Summary
Cummins Inc. (CMI) filed an 8-K on December 13, 2007, to announce a significant corporate action: a two-for-one stock split of its common stock. This split, effective for shareholders of record as of December 21, 2007, and payable on January 2, 2008, is the second such split for the company in 2007, reflecting strong confidence in its operational performance and future growth prospects. The stock split itself does not alter the total value of an investor's holdings but doubles the number of shares, halving the per-share price, and adjusts dividends proportionally. In addition to the stock split, Cummins also announced a new $500 million share repurchase program. This initiative underscores the company's commitment to returning value to shareholders, building on a history of significant repurchases and dividend growth. The company highlighted a strong 2007, with stock price appreciation and a substantial increase in dividends, signaling positive momentum and a robust financial position.
Key Highlights
- 1Cummins Inc. announced a two-for-one stock split, effective for shareholders of record on December 21, 2007.

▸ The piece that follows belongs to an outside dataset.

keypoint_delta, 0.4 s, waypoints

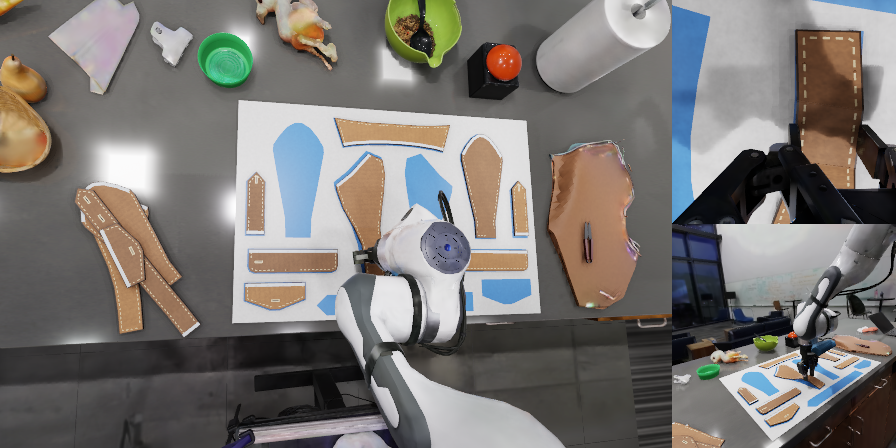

- 2This marks the second stock split for Cummins in 2007, indicating strong company performance and confidence in future growth.
- 3The stock split will double the number of outstanding shares and halve the per-share price, without changing the total market capitalization or shareholder investment value.
- 4A new share repurchase program authorizing $500 million in stock buybacks was also announced.
- 5The company reported that its stock price had more than doubled year-to-date in 2007.
- 6Cummins noted a nearly 67 percent increase in its dividend since the summer of 2006.
- 7The press release cites Tim Solso, Chairman and CEO, expressing confidence in the company's diversified portfolio and growing market share.